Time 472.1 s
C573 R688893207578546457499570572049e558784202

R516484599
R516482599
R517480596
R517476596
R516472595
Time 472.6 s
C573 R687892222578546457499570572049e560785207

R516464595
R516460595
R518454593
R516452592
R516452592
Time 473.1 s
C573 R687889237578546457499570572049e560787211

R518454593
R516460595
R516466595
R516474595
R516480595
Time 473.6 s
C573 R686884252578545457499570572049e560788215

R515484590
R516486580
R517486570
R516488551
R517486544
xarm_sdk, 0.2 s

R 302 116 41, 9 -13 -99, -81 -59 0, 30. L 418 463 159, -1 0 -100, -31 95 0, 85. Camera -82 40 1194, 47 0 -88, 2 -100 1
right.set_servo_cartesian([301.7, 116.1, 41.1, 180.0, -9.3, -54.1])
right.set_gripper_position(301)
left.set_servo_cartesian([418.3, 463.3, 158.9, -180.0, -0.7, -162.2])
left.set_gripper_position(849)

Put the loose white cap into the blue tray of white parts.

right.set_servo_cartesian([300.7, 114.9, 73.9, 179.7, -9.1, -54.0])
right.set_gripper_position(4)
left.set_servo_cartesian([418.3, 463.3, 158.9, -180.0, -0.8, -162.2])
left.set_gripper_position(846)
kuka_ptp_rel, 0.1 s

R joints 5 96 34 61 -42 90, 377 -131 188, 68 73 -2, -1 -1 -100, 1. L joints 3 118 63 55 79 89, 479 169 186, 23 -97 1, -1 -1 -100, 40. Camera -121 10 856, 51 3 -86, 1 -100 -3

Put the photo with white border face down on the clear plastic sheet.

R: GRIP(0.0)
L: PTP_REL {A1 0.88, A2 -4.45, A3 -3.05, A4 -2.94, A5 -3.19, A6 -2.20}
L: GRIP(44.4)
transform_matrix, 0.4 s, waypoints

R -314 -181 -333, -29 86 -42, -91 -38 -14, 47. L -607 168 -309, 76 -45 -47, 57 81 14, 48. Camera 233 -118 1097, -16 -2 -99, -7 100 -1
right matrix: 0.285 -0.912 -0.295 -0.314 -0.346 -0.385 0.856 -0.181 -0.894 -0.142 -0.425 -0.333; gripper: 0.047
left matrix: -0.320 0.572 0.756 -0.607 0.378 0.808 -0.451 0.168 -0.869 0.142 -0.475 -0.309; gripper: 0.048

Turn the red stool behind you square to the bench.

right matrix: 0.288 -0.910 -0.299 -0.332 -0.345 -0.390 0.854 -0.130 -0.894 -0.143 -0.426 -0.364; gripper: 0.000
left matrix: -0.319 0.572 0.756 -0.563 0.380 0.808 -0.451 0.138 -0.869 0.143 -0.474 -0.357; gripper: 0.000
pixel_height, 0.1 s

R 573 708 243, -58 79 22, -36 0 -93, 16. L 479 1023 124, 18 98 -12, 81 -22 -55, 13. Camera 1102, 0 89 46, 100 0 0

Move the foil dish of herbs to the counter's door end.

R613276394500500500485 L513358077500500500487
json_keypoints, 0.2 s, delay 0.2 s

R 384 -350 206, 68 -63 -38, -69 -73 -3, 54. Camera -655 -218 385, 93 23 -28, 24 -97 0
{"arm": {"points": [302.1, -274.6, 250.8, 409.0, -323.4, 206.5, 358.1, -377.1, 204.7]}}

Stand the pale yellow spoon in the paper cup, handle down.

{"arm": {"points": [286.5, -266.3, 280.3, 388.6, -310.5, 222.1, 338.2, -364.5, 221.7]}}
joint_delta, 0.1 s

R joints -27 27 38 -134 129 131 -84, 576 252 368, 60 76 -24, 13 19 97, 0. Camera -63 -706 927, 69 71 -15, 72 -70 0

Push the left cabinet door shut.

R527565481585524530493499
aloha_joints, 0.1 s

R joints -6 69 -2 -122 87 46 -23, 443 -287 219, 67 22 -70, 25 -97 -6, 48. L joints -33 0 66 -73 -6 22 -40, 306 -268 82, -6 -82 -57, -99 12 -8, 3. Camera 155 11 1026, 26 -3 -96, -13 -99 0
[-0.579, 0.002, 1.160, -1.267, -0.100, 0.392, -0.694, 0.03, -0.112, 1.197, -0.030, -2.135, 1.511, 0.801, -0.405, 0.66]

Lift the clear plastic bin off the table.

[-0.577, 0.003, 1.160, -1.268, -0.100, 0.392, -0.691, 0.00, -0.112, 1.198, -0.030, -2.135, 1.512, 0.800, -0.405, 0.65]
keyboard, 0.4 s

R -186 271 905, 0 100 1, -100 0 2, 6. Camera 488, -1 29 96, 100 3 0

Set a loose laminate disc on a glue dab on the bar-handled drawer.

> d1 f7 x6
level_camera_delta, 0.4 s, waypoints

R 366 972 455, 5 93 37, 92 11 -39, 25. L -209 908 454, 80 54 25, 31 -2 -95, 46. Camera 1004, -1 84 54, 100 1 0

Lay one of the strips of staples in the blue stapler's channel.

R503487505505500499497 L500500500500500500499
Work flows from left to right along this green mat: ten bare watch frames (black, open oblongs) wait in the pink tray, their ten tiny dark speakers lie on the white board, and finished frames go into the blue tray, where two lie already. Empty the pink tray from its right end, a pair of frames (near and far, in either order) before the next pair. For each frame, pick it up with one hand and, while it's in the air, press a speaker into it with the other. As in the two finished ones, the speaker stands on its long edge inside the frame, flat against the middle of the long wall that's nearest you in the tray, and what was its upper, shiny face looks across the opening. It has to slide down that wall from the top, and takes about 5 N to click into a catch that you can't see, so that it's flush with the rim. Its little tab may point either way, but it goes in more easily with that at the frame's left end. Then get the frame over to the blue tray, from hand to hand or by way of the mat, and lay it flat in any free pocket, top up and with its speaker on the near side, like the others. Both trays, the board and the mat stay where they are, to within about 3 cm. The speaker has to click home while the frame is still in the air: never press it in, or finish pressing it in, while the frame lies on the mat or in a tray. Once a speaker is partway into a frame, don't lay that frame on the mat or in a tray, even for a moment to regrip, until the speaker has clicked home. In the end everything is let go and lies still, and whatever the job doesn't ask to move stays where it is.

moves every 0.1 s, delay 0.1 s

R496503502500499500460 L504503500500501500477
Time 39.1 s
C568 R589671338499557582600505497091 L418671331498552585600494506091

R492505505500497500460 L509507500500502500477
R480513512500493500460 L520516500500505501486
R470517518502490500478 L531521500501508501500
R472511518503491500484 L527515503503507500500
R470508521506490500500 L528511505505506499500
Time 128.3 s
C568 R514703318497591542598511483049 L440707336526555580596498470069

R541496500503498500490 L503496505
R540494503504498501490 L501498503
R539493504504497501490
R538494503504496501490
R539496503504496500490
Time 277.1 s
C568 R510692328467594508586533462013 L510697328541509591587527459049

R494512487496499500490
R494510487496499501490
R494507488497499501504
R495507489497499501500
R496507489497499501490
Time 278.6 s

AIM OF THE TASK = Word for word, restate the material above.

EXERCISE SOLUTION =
Time 472.1 s
C573 R688893207578546457499570572049e558784202

R516484599
R516482599
R517480596
R517476596
R516472595
Time 472.6 s
C573 R687892222578546457499570572049e560785207

R516464595
R516460595
R518454593
R516452592
R516452592
Time 473.1 s
C573 R687889237578546457499570572049e560787211

R518454593
R516460595
R516466595
R516474595
R516480595
Time 473.6 s
C573 R686884252578545457499570572049e560788215

R515484590
R516486580
R517486570
R516488551
R517486544
xarm_sdk, 0.2 s

R 302 116 41, 9 -13 -99, -81 -59 0, 30. L 418 463 159, -1 0 -100, -31 95 0, 85. Camera -82 40 1194, 47 0 -88, 2 -100 1
right.set_servo_cartesian([301.7, 116.1, 41.1, 180.0, -9.3, -54.1])
right.set_gripper_position(301)
left.set_servo_cartesian([418.3, 463.3, 158.9, -180.0, -0.7, -162.2])
left.set_gripper_position(849)

Put the loose white cap into the blue tray of white parts.

right.set_servo_cartesian([300.7, 114.9, 73.9, 179.7, -9.1, -54.0])
right.set_gripper_position(4)
left.set_servo_cartesian([418.3, 463.3, 158.9, -180.0, -0.8, -162.2])
left.set_gripper_position(846)
kuka_ptp_rel, 0.1 s

R joints 5 96 34 61 -42 90, 377 -131 188, 68 73 -2, -1 -1 -100, 1. L joints 3 118 63 55 79 89, 479 169 186, 23 -97 1, -1 -1 -100, 40. Camera -121 10 856, 51 3 -86, 1 -100 -3

Put the photo with white border face down on the clear plastic sheet.

R: GRIP(0.0)
L: PTP_REL {A1 0.88, A2 -4.45, A3 -3.05, A4 -2.94, A5 -3.19, A6 -2.20}
L: GRIP(44.4)
transform_matrix, 0.4 s, waypoints

R -314 -181 -333, -29 86 -42, -91 -38 -14, 47. L -607 168 -309, 76 -45 -47, 57 81 14, 48. Camera 233 -118 1097, -16 -2 -99, -7 100 -1
right matrix: 0.285 -0.912 -0.295 -0.314 -0.346 -0.385 0.856 -0.181 -0.894 -0.142 -0.425 -0.333; gripper: 0.047
left matrix: -0.320 0.572 0.756 -0.607 0.378 0.808 -0.451 0.168 -0.869 0.142 -0.475 -0.309; gripper: 0.048

Turn the red stool behind you square to the bench.

right matrix: 0.288 -0.910 -0.299 -0.332 -0.345 -0.390 0.854 -0.130 -0.894 -0.143 -0.426 -0.364; gripper: 0.000
left matrix: -0.319 0.572 0.756 -0.563 0.380 0.808 -0.451 0.138 -0.869 0.143 -0.474 -0.357; gripper: 0.000
pixel_height, 0.1 s

R 573 708 243, -58 79 22, -36 0 -93, 16. L 479 1023 124, 18 98 -12, 81 -22 -55, 13. Camera 1102, 0 89 46, 100 0 0

Move the foil dish of herbs to the counter's door end.

R613276394500500500485 L513358077500500500487
json_keypoints, 0.2 s, delay 0.2 s

R 384 -350 206, 68 -63 -38, -69 -73 -3, 54. Camera -655 -218 385, 93 23 -28, 24 -97 0
{"arm": {"points": [302.1, -274.6, 250.8, 409.0, -323.4, 206.5, 358.1, -377.1, 204.7]}}

Stand the pale yellow spoon in the paper cup, handle down.

{"arm": {"points": [286.5, -266.3, 280.3, 388.6, -310.5, 222.1, 338.2, -364.5, 221.7]}}
joint_delta, 0.1 s

R joints -27 27 38 -134 129 131 -84, 576 252 368, 60 76 -24, 13 19 97, 0. Camera -63 -706 927, 69 71 -15, 72 -70 0

Push the left cabinet door shut.

R527565481585524530493499
aloha_joints, 0.1 s

R joints -6 69 -2 -122 87 46 -23, 443 -287 219, 67 22 -70, 25 -97 -6, 48. L joints -33 0 66 -73 -6 22 -40, 306 -268 82, -6 -82 -57, -99 12 -8, 3. Camera 155 11 1026, 26 -3 -96, -13 -99 0
[-0.579, 0.002, 1.160, -1.267, -0.100, 0.392, -0.694, 0.03, -0.112, 1.197, -0.030, -2.135, 1.511, 0.801, -0.405, 0.66]

Lift the clear plastic bin off the table.

[-0.577, 0.003, 1.160, -1.268, -0.100, 0.392, -0.691, 0.00, -0.112, 1.198, -0.030, -2.135, 1.512, 0.800, -0.405, 0.65]
keyboard, 0.4 s

R -186 271 905, 0 100 1, -100 0 2, 6. Camera 488, -1 29 96, 100 3 0

Set a loose laminate disc on a glue dab on the bar-handled drawer.

> d1 f7 x6
level_camera_delta, 0.4 s, waypoints

R 366 972 455, 5 93 37, 92 11 -39, 25. L -209 908 454, 80 54 25, 31 -2 -95, 46. Camera 1004, -1 84 54, 100 1 0

Lay one of the strips of staples in the blue stapler's channel.

R503487505505500499497 L500500500500500500499
Work flows from left to right along this green mat: ten bare watch frames (black, open oblongs) wait in the pink tray, their ten tiny dark speakers lie on the white board, and finished frames go into the blue tray, where two lie already. Empty the pink tray from its right end, a pair of frames (near and far, in either order) before the next pair. For each frame, pick it up with one hand and, while it's in the air, press a speaker into it with the other. As in the two finished ones, the speaker stands on its long edge inside the frame, flat against the middle of the long wall that's nearest you in the tray, and what was its upper, shiny face looks across the opening. It has to slide down that wall from the top, and takes about 5 N to click into a catch that you can't see, so that it's flush with the rim. Its little tab may point either way, but it goes in more easily with that at the frame's left end. Then get the frame over to the blue tray, from hand to hand or by way of the mat, and lay it flat in any free pocket, top up and with its speaker on the near side, like the others. Both trays, the board and the mat stay where they are, to within about 3 cm. The speaker has to click home while the frame is still in the air: never press it in, or finish pressing it in, while the frame lies on the mat or in a tray. Once a speaker is partway into a frame, don't lay that frame on the mat or in a tray, even for a moment to regrip, until the speaker has clicked home. In the end everything is let go and lies still, and whatever the job doesn't ask to move stays where it is.

moves every 0.1 s, delay 0.1 s

R496503502500499500460 L504503500500501500477
Time 39.1 s
C568 R589671338499557582600505497091 L418671331498552585600494506091

R492505505500497500460 L509507500500502500477
R480513512500493500460 L520516500500505501486
R470517518502490500478 L531521500501508501500
R472511518503491500484 L527515503503507500500
R470508521506490500500 L528511505505506499500
Time 128.3 s
C568 R514703318497591542598511483049 L440707336526555580596498470069

R541496500503498500490 L503496505
R540494503504498501490 L501498503
R539493504504497501490
R538494503504496501490
R539496503504496500490
Time 277.1 s
C568 R510692328467594508586533462013 L510697328541509591587527459049

R494512487496499500490
R494510487496499501490
R494507488497499501504
R495507489497499501500
R496507489497499501490
Time 278.6 s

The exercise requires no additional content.